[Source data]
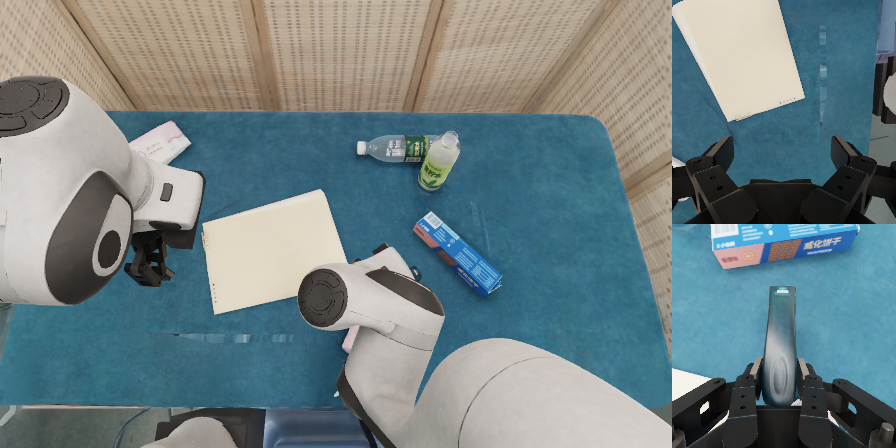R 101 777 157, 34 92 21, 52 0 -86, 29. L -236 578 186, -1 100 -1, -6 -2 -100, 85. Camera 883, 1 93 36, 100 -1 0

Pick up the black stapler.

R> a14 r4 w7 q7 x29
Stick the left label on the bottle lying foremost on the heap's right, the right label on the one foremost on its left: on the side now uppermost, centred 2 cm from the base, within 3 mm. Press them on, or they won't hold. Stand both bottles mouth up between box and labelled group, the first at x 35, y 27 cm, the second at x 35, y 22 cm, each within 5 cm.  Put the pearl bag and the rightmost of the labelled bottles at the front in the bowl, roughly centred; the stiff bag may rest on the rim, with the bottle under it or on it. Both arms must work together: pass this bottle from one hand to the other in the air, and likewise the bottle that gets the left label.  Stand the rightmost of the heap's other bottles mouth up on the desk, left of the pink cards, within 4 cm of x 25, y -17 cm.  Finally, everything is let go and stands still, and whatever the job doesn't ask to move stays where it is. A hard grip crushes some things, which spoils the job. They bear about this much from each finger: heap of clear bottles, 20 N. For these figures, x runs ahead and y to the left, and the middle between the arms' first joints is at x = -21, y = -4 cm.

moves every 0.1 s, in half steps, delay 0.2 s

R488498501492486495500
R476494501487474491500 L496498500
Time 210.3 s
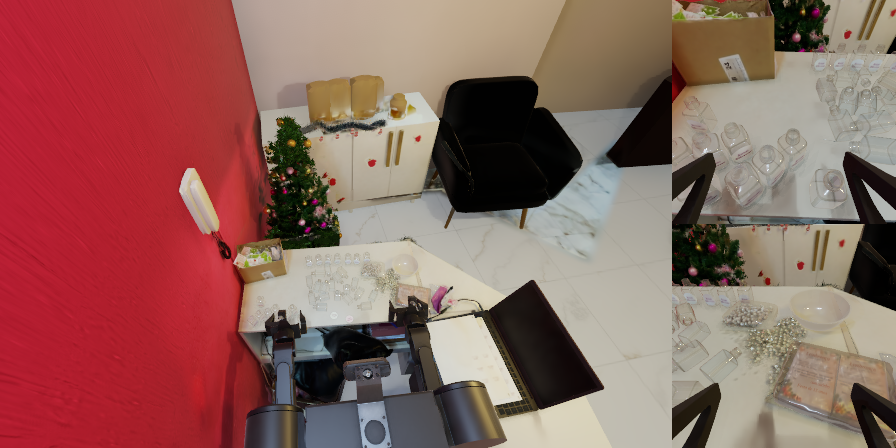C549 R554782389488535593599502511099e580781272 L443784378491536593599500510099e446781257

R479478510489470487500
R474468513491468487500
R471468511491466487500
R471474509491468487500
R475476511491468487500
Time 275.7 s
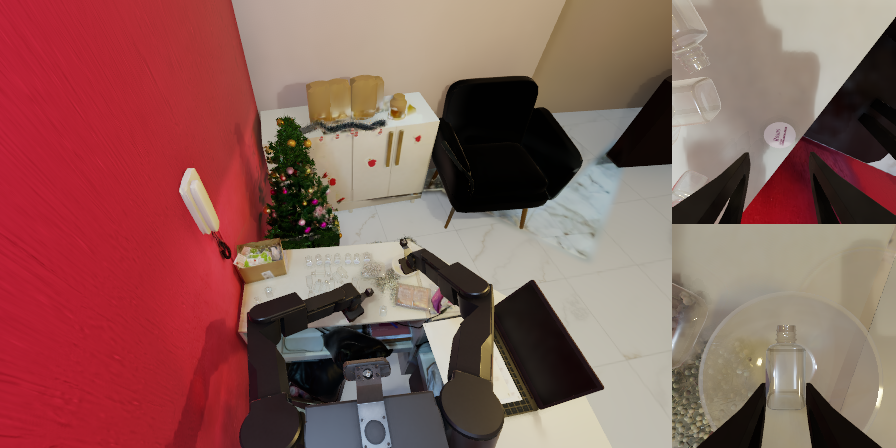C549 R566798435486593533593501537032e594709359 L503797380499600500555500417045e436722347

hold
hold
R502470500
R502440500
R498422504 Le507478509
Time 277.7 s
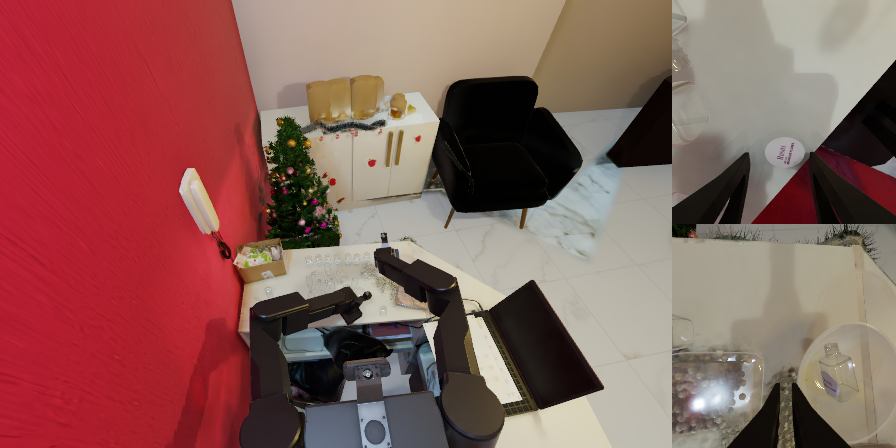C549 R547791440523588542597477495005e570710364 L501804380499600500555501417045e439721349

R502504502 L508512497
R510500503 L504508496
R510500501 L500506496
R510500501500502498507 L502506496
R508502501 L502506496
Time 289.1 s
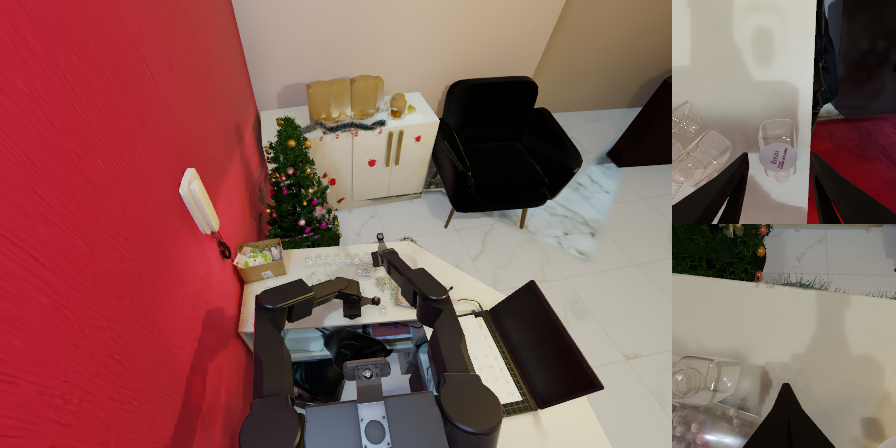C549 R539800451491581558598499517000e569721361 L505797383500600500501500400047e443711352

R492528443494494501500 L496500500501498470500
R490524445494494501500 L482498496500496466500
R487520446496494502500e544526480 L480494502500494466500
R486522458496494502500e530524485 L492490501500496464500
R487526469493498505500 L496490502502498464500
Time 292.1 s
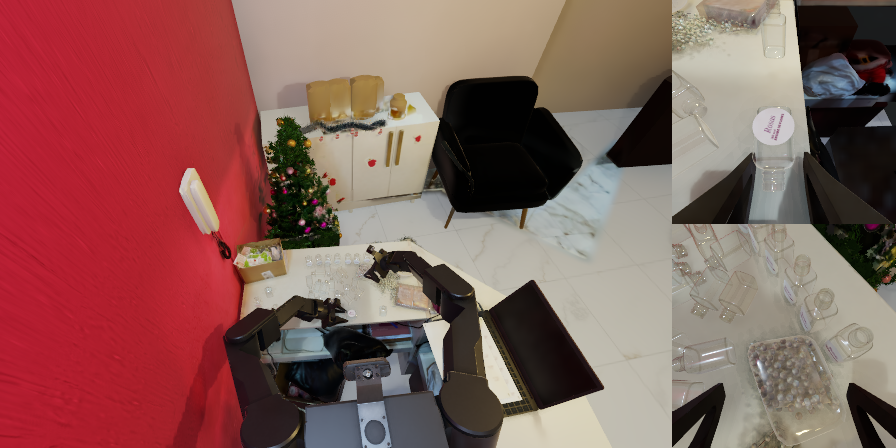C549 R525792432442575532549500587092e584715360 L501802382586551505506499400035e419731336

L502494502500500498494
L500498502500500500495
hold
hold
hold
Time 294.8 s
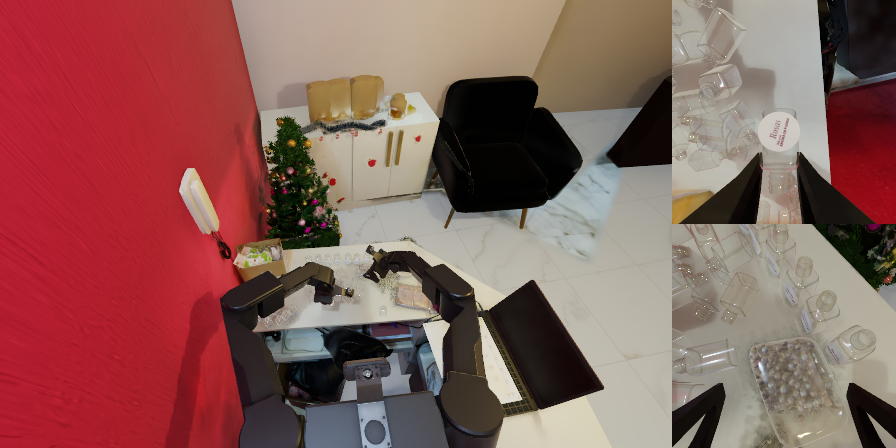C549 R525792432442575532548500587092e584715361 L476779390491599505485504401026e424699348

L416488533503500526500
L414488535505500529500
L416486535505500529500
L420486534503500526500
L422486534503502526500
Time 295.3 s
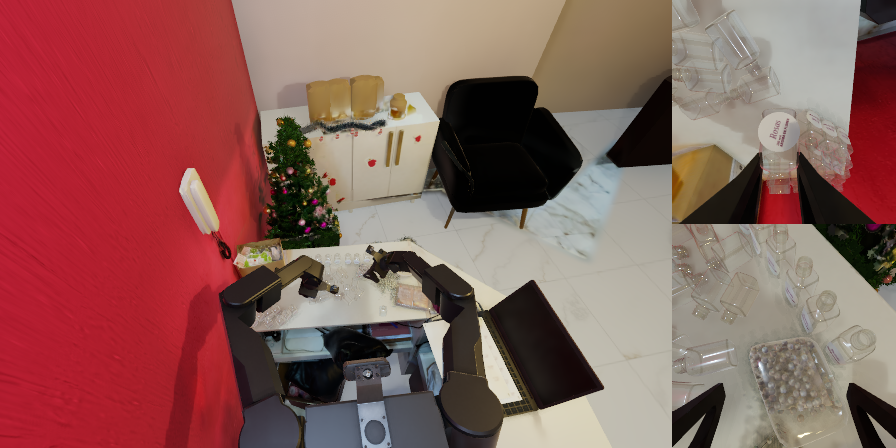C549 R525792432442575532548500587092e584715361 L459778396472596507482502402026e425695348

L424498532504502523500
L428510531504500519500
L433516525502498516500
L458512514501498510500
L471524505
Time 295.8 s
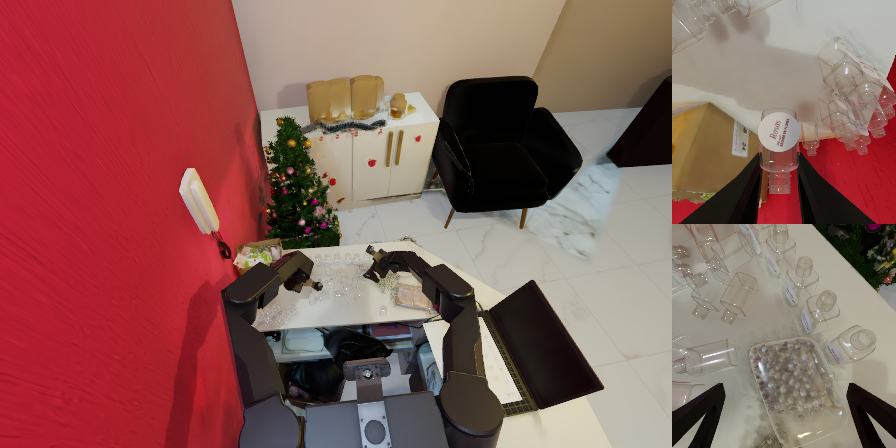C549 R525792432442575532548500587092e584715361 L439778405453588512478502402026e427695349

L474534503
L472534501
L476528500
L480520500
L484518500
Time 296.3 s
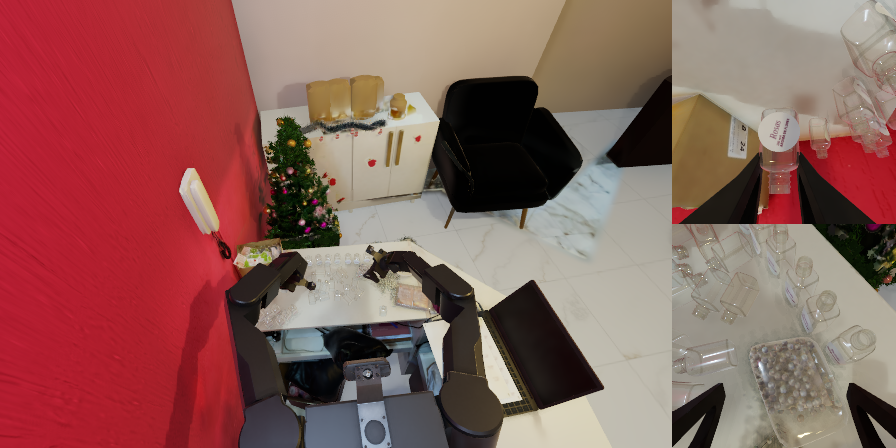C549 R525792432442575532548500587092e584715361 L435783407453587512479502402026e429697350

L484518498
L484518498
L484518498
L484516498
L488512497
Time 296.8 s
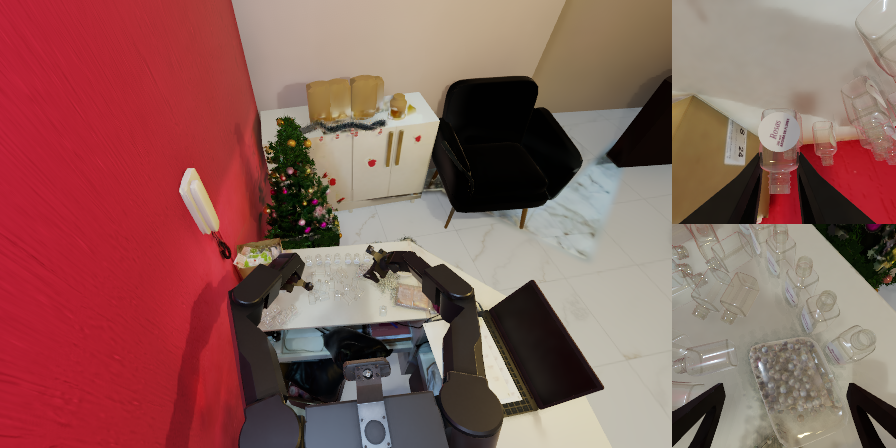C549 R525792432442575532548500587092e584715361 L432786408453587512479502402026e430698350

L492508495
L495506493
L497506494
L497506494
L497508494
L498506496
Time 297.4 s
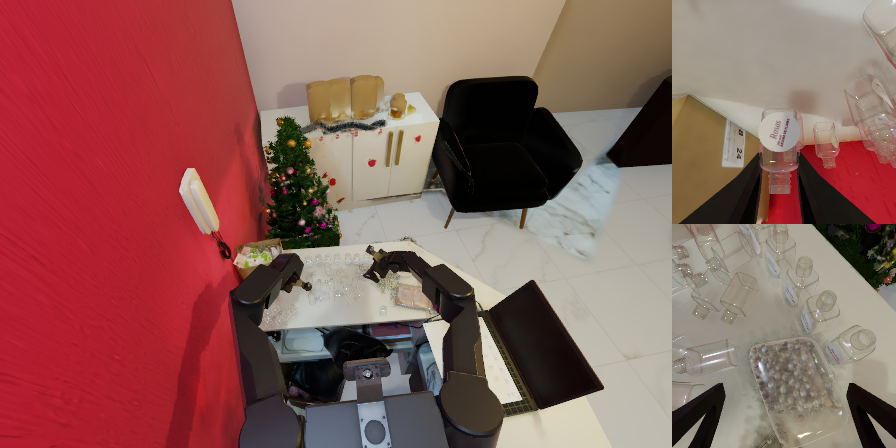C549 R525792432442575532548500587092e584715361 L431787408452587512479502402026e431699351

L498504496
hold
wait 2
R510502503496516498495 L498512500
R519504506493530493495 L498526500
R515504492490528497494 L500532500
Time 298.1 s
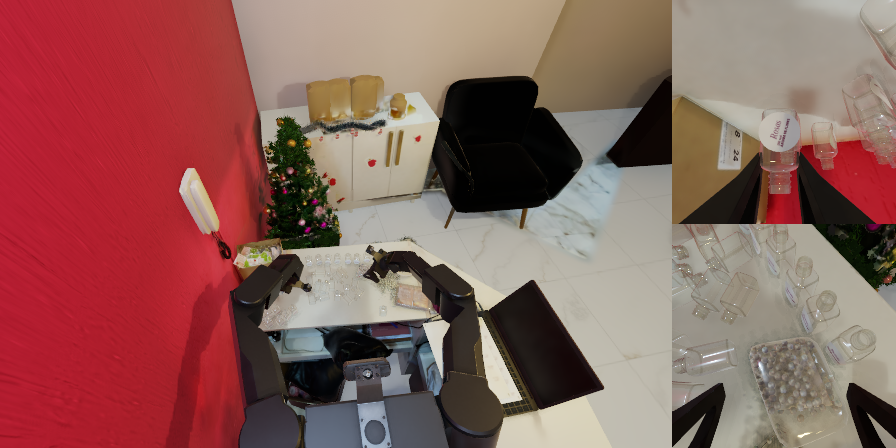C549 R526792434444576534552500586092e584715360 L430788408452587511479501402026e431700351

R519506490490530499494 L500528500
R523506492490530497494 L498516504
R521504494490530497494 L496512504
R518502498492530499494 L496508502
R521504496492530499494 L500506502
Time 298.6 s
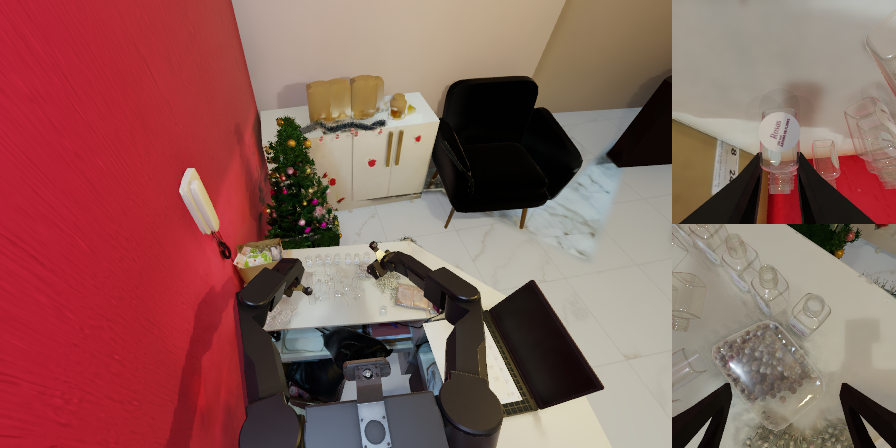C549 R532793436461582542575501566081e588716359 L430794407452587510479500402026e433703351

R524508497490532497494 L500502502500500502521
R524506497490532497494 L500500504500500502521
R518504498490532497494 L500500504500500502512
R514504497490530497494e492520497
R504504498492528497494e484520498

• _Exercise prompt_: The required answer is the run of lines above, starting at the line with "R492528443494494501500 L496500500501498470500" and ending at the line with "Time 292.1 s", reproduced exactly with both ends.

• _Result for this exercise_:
R492528443494494501500 L496500500501498470500
R490524445494494501500 L482498496500496466500
R487520446496494502500e544526480 L480494502500494466500
R486522458496494502500e530524485 L492490501500496464500
R487526469493498505500 L496490502502498464500
Time 292.1 s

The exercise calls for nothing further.